Rezensionen

Hurengeschichten #1

altEin Comic, zwei Besprechungen. Sowohl Ben als auch Thomas haben sich die „Hurengeschichten“ angesehen. Und beide waren überrascht.

Thomas‘ Rezension:
Bei der ersten Ankündigung dieses Projektes habe ich Schlimmes befürchtet. Das Rotlichtmilieu als Schauplatz eines Softpornocomics oder billiger Altherrenwitze („Kommt’n Mann in’n Puff…“)? Doch die „Hurengeschichten“ sind angenehmerweise ganz anders: beruhend auf Erfahrungsberichten von Prostituierten schrieb Rochus „Robi“ Hahn realistische Kurzgeschichten, die sich zwischen Tragik und Komik bewegen. Erzählt werden die fünf Episoden aus dem  Blickwinkel der Frauen. Dabei geht es nicht darum, beim Leser Mitleid über deren Lebenssituation zu erwecken. Wenn hier Mitleid auftaucht, dann eher mit den Freiern, über die hier berichtet wird – die meisten sind ziemlich bedauernswerte Würstchen.

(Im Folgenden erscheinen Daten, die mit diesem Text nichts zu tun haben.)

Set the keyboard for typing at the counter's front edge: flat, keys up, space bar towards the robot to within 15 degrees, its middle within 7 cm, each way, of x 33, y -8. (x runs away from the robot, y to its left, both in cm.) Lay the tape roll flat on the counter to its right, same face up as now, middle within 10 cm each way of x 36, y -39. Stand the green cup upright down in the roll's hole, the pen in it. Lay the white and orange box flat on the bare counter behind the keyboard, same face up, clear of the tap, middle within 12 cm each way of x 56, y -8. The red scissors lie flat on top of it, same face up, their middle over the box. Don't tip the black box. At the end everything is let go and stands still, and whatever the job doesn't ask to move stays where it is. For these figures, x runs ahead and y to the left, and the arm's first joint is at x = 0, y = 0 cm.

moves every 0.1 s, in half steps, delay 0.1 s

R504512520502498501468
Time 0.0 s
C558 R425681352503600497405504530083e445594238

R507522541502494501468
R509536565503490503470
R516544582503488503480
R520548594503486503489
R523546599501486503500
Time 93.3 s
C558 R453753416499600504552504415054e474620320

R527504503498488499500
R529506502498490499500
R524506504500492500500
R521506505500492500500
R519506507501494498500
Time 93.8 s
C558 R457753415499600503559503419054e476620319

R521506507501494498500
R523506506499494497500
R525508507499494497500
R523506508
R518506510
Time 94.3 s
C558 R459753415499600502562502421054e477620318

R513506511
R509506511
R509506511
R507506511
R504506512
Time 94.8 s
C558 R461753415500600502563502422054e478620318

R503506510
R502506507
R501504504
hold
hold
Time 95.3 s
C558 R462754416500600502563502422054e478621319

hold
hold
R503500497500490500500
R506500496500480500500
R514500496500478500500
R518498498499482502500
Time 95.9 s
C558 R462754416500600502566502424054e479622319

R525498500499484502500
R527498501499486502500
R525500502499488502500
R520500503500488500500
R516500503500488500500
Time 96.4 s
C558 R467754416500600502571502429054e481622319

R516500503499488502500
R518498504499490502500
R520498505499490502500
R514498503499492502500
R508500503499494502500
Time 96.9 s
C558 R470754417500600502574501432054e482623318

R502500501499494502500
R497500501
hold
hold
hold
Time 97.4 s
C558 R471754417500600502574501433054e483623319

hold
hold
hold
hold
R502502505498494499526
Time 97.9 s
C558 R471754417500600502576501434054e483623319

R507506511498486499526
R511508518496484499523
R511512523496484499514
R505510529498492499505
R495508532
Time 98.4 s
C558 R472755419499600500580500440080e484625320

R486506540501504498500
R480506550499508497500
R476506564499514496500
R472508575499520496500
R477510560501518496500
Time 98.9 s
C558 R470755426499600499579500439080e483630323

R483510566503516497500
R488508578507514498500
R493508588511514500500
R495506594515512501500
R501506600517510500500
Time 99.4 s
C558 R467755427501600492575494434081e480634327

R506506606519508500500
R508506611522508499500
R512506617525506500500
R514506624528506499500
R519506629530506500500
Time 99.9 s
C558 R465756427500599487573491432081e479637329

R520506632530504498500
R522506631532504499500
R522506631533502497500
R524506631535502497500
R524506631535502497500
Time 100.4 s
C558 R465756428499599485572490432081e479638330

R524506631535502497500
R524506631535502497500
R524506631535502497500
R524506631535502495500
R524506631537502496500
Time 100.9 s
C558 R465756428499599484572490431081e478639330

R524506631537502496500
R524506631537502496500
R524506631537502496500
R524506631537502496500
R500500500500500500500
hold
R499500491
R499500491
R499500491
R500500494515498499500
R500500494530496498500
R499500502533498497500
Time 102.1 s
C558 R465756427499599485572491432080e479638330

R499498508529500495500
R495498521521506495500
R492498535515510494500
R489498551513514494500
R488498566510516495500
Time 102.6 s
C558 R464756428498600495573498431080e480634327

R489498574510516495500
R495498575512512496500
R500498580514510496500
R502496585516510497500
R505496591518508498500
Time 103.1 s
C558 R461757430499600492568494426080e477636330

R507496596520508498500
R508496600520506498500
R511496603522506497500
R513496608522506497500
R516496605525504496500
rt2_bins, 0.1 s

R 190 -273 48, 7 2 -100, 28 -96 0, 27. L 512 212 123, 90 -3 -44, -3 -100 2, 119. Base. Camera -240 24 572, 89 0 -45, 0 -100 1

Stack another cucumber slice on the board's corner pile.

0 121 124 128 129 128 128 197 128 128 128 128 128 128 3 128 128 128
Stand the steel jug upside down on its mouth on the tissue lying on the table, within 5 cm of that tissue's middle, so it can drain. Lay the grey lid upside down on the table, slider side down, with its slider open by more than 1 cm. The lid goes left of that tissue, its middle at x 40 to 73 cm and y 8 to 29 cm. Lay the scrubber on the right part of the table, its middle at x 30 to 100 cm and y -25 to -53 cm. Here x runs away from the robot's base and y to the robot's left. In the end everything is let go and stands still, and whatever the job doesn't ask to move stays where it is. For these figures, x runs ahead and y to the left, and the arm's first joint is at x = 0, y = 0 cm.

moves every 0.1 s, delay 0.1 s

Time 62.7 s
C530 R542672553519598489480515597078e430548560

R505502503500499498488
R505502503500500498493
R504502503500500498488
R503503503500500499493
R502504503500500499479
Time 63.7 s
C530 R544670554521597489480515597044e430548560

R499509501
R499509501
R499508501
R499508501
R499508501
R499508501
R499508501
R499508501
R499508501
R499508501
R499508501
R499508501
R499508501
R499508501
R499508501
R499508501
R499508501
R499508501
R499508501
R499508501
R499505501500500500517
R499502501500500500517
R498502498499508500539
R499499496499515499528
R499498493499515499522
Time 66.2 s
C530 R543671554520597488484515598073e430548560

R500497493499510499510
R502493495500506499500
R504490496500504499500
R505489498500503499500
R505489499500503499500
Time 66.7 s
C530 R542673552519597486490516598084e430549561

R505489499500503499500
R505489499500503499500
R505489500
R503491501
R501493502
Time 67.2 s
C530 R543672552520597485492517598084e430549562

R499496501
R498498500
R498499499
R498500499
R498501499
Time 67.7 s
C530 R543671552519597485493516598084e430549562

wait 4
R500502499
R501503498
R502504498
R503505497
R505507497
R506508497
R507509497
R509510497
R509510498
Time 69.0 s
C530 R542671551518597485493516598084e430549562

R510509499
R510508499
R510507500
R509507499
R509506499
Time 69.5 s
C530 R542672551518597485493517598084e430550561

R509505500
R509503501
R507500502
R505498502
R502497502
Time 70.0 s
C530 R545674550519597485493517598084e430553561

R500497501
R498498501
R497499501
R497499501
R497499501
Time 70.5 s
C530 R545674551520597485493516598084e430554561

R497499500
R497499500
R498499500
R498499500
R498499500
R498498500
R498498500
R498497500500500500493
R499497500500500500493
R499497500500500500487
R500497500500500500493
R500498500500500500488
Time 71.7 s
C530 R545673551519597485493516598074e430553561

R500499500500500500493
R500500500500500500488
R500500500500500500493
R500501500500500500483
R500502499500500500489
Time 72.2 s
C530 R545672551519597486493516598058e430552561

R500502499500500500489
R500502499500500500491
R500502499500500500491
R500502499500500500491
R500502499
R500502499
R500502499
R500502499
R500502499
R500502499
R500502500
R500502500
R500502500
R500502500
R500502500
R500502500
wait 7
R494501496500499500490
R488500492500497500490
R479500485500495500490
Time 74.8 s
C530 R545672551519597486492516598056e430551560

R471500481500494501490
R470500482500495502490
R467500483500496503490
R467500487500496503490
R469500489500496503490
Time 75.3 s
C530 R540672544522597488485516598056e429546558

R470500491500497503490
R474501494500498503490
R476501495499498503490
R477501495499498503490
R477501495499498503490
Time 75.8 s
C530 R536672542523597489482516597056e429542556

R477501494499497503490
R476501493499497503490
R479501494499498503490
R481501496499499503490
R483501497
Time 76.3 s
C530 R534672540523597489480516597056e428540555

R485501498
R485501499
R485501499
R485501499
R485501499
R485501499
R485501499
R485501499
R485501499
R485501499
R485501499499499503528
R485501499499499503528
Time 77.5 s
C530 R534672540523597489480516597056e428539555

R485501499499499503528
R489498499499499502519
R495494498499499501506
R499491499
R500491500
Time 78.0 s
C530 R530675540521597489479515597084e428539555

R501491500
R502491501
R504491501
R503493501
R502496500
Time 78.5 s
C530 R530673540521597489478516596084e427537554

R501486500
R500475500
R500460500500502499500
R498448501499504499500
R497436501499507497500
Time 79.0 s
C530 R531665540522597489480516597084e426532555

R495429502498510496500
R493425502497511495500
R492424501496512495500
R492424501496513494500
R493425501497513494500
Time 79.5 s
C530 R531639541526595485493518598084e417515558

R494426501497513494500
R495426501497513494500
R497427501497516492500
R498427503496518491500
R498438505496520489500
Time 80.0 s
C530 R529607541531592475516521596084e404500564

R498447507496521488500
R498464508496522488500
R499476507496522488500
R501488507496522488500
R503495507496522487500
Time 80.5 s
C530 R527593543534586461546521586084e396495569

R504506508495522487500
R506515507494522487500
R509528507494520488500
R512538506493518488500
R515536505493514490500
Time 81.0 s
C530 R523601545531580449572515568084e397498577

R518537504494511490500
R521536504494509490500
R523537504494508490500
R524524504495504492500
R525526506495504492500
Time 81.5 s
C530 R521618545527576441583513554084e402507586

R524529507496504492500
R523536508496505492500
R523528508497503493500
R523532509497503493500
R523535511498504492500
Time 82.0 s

Den besonderen Reiz des Heftes machen aber letztlich die Zeichnungen aus. Jede Geschichte wird von einem anderen Künstler in dessen persönlichem Stil umgesetzt und bekommt so ihre ganz eigene Atmosphäre. Mich faszinierten vor allem die weniger realistischen, sehr individuellen Bilder von Christian Partl und Regina Hapel sowie der hübsche klare Strich von Tobi Dahmen, der ein bisschen an Steve Rolston oder Philip Bond erinnert.

Hahn und seine Mitstreiter schaffen hiermit den Drahtseilakt, der beim Thema Sexualität immer besteht: die „Hurengeschichten“ sind weder betulich-prüde-moralisch noch reißerisch-pornographisch. Wer keine Angst vor nackten Körpern hat, findet hier eine Sammlung skurriler Szenen aus dem wahren Leben, präsentiert in einer außergewöhnlichen grafischen Vielfalt.
überraschend, originell, abwechslungsreich

Bens Rezension:
Wer diese neu gestartete Heftserie vom Schwarzen Turm anhand des eindeutig wirkenden Titels in die ähnliche Porno-Schmuddelecke des Verlages (Alraune, Arsinöe) stellen will, der wird beim Lesen überrascht sein.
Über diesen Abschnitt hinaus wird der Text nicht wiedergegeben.